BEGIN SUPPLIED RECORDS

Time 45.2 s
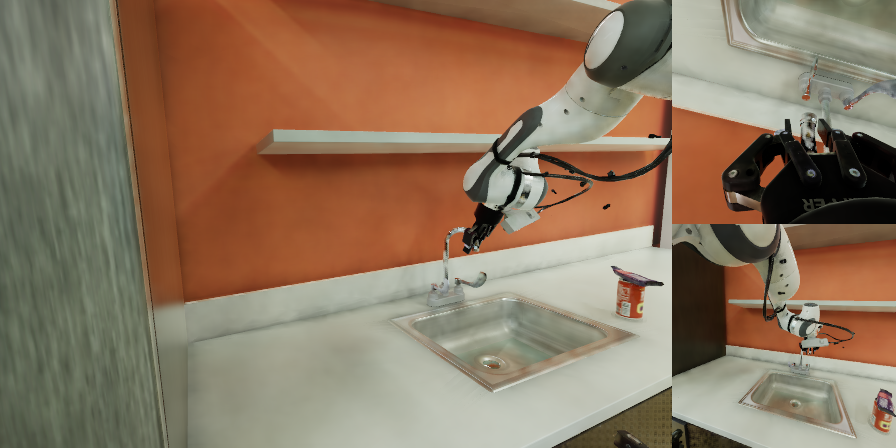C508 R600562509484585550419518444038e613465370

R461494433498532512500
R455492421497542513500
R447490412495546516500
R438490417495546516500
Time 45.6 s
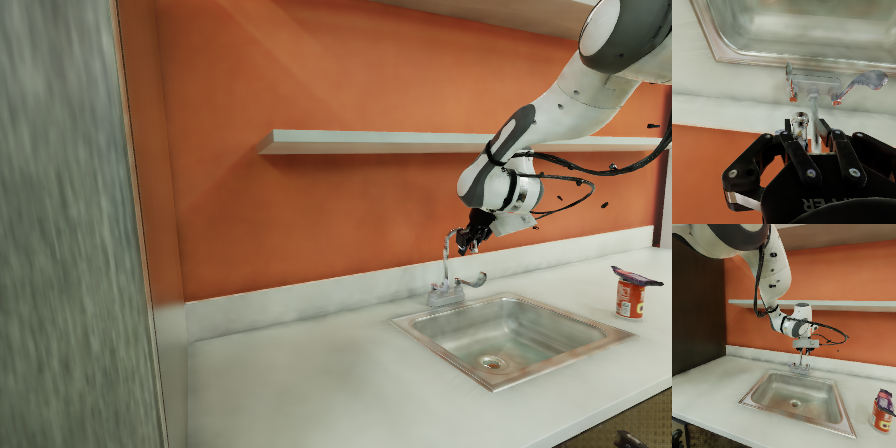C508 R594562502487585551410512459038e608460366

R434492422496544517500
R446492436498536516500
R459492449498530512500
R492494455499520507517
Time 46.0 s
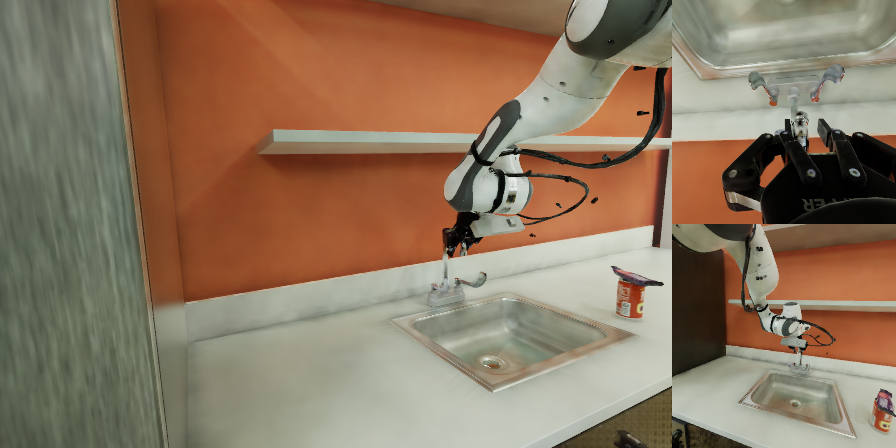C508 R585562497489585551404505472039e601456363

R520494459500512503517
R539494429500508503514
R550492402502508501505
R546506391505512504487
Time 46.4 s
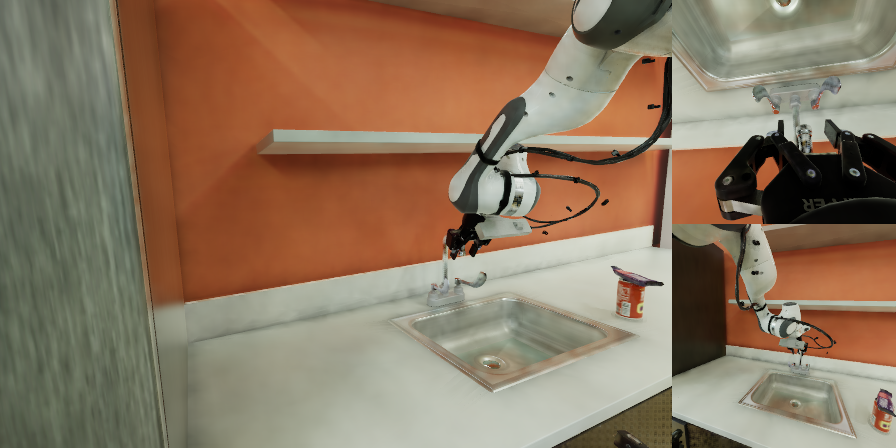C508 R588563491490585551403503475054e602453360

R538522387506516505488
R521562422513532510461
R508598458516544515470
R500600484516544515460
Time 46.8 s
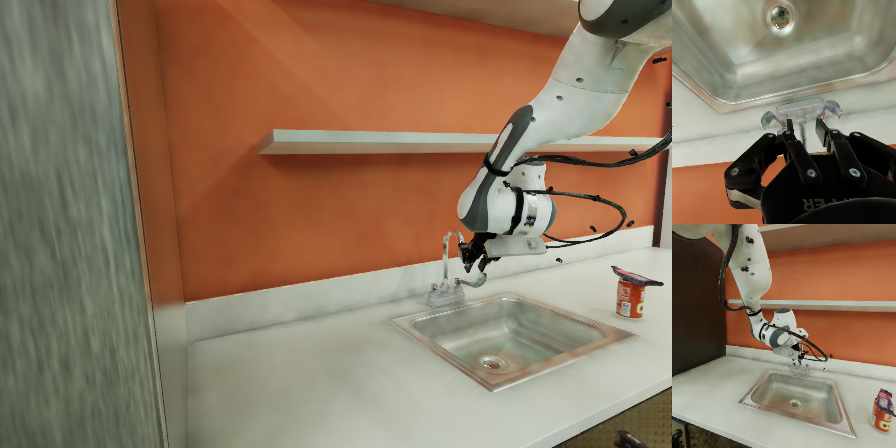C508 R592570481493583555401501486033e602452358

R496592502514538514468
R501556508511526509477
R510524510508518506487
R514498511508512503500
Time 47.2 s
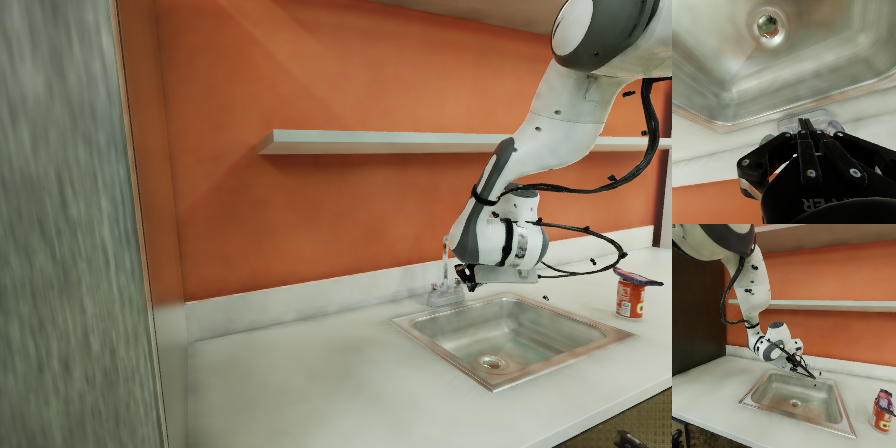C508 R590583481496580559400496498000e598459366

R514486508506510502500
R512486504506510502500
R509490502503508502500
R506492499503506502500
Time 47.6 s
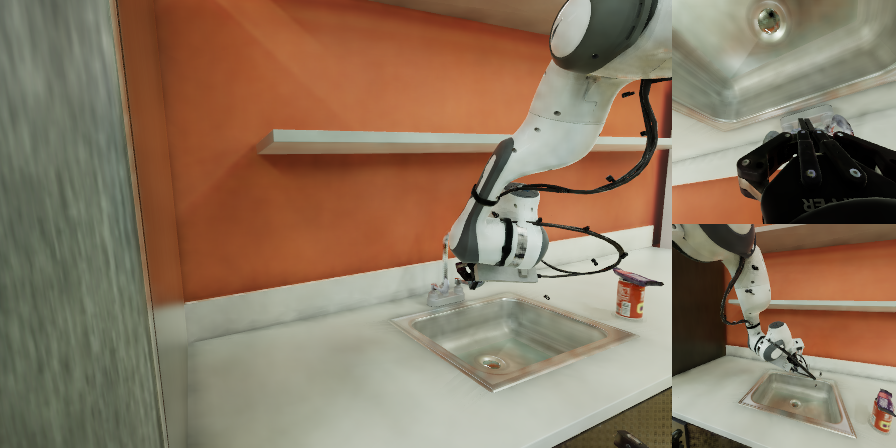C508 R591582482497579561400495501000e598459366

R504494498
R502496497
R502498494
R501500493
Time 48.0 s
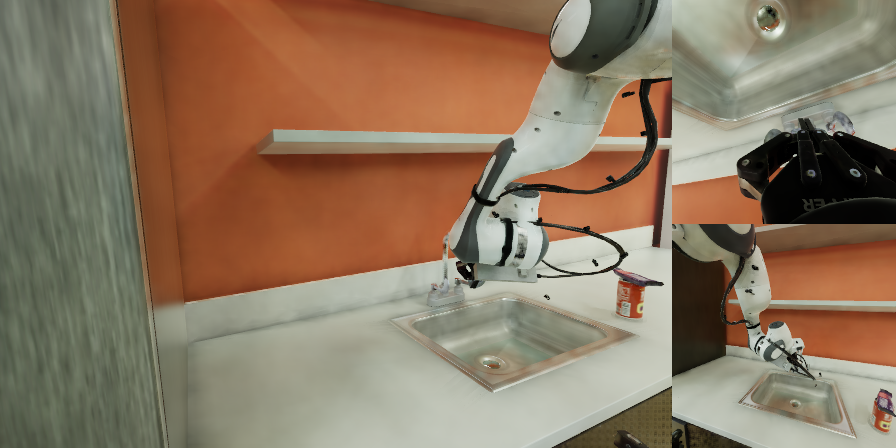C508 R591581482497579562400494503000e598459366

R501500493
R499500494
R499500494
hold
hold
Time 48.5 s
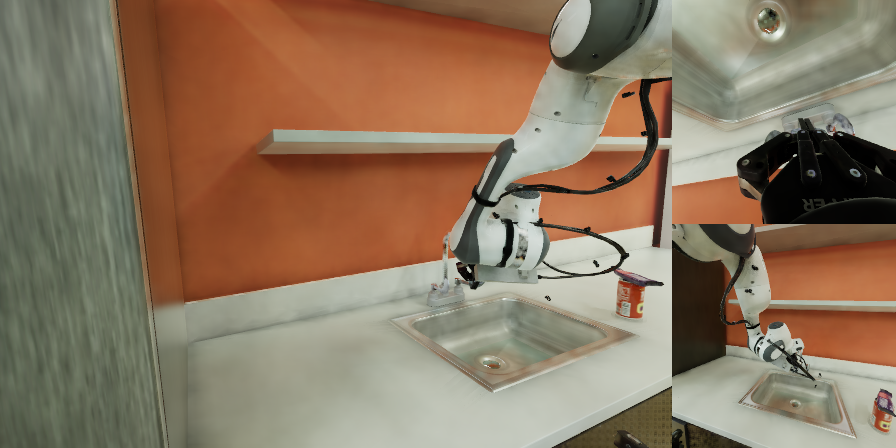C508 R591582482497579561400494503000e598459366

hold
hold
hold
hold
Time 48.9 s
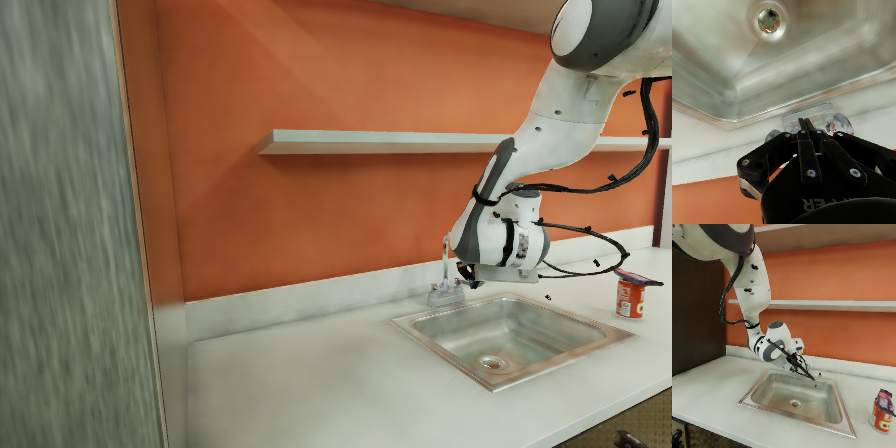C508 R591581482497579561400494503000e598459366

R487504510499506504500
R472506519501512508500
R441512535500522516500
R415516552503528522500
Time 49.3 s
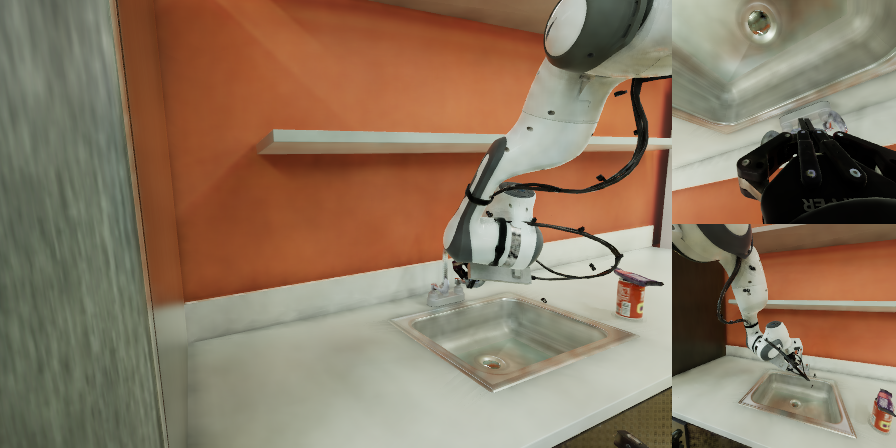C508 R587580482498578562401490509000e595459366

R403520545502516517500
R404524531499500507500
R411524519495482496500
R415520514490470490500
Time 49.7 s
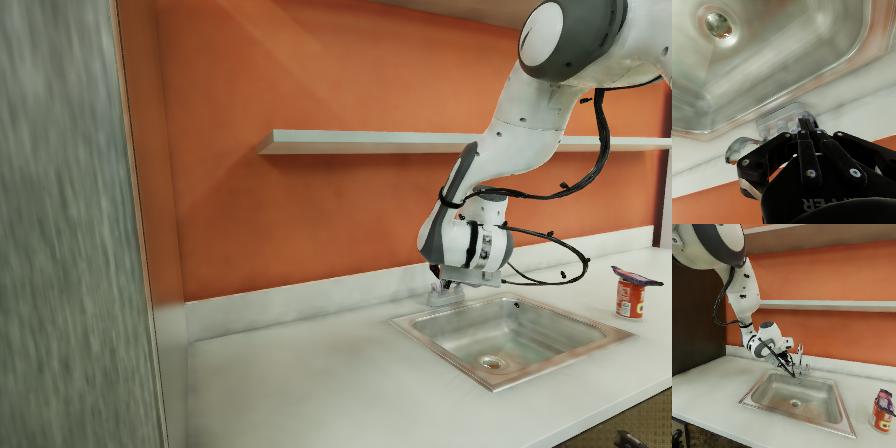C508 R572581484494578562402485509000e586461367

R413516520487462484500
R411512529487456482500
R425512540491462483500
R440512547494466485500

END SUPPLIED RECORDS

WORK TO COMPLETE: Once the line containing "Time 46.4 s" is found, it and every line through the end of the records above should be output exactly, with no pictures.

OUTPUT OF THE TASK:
Time 46.4 s
C508 R588563491490585551403503475054e602453360

R538522387506516505488
R521562422513532510461
R508598458516544515470
R500600484516544515460
Time 46.8 s
C508 R592570481493583555401501486033e602452358

R496592502514538514468
R501556508511526509477
R510524510508518506487
R514498511508512503500
Time 47.2 s
C508 R590583481496580559400496498000e598459366

R514486508506510502500
R512486504506510502500
R509490502503508502500
R506492499503506502500
Time 47.6 s
C508 R591582482497579561400495501000e598459366

R504494498
R502496497
R502498494
R501500493
Time 48.0 s
C508 R591581482497579562400494503000e598459366

R501500493
R499500494
R499500494
hold
hold
Time 48.5 s
C508 R591582482497579561400494503000e598459366

hold
hold
hold
hold
Time 48.9 s
C508 R591581482497579561400494503000e598459366

R487504510499506504500
R472506519501512508500
R441512535500522516500
R415516552503528522500
Time 49.3 s
C508 R587580482498578562401490509000e595459366

R403520545502516517500
R404524531499500507500
R411524519495482496500
R415520514490470490500
Time 49.7 s
C508 R572581484494578562402485509000e586461367

R413516520487462484500
R411512529487456482500
R425512540491462483500
R440512547494466485500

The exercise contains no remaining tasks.